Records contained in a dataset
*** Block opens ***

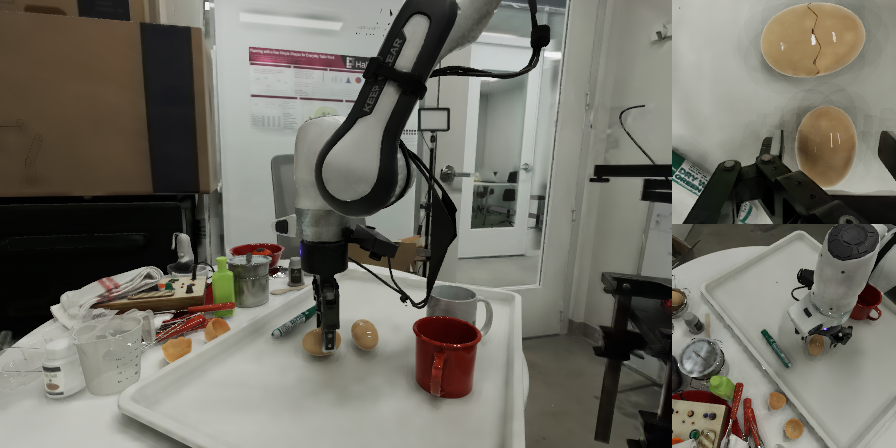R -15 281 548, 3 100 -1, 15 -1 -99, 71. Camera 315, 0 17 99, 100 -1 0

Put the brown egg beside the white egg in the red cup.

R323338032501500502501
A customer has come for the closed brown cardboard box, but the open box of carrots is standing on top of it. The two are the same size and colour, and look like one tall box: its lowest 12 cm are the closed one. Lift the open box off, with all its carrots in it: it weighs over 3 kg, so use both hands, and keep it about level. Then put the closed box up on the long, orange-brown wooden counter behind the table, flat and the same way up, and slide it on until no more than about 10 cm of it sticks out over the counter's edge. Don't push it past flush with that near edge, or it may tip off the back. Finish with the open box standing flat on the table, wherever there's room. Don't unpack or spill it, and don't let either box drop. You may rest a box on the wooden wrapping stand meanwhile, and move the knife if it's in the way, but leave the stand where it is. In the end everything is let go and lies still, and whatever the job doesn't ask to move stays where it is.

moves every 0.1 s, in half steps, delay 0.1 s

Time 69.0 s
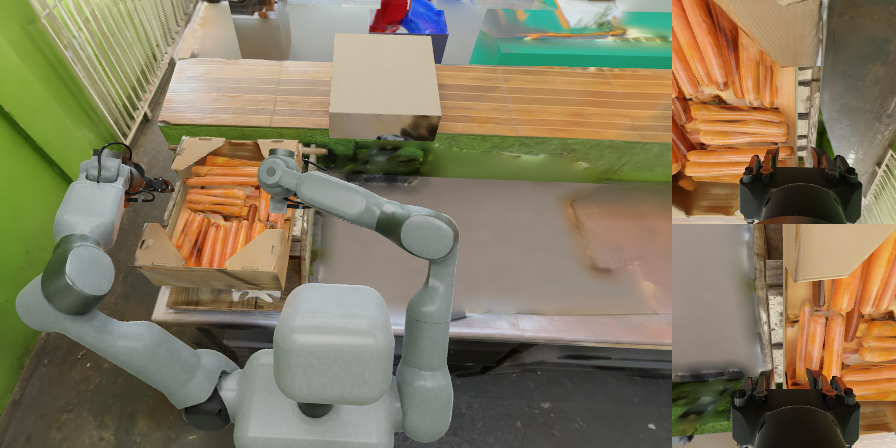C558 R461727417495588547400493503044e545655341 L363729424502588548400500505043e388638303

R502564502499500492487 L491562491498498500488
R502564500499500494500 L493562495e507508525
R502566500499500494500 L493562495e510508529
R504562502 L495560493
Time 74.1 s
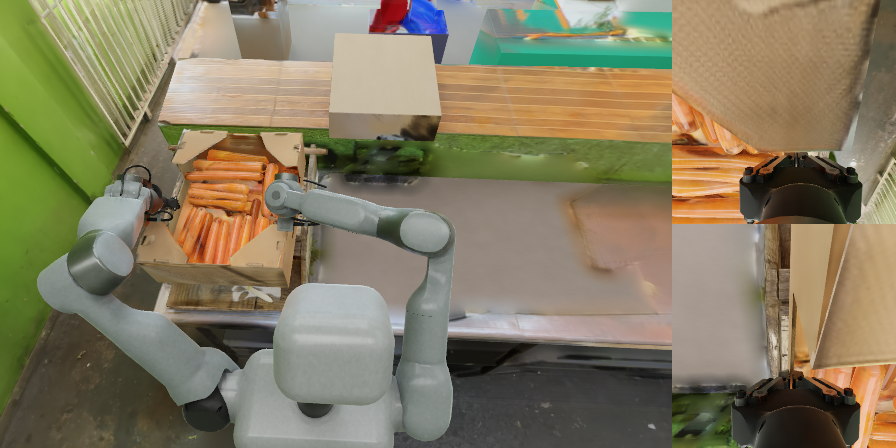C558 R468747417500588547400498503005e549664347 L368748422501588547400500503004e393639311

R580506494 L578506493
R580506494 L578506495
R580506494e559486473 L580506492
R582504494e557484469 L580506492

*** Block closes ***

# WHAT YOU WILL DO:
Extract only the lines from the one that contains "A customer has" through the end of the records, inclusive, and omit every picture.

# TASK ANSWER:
A customer has come for the closed brown cardboard box, but the open box of carrots is standing on top of it. The two are the same size and colour, and look like one tall box: its lowest 12 cm are the closed one. Lift the open box off, with all its carrots in it: it weighs over 3 kg, so use both hands, and keep it about level. Then put the closed box up on the long, orange-brown wooden counter behind the table, flat and the same way up, and slide it on until no more than about 10 cm of it sticks out over the counter's edge. Don't push it past flush with that near edge, or it may tip off the back. Finish with the open box standing flat on the table, wherever there's room. Don't unpack or spill it, and don't let either box drop. You may rest a box on the wooden wrapping stand meanwhile, and move the knife if it's in the way, but leave the stand where it is. In the end everything is let go and lies still, and whatever the job doesn't ask to move stays where it is.

moves every 0.1 s, in half steps, delay 0.1 s

Time 69.0 s
C558 R461727417495588547400493503044e545655341 L363729424502588548400500505043e388638303

R502564502499500492487 L491562491498498500488
R502564500499500494500 L493562495e507508525
R502566500499500494500 L493562495e510508529
R504562502 L495560493
Time 74.1 s
C558 R468747417500588547400498503005e549664347 L368748422501588547400500503004e393639311

R580506494 L578506493
R580506494 L578506495
R580506494e559486473 L580506492
R582504494e557484469 L580506492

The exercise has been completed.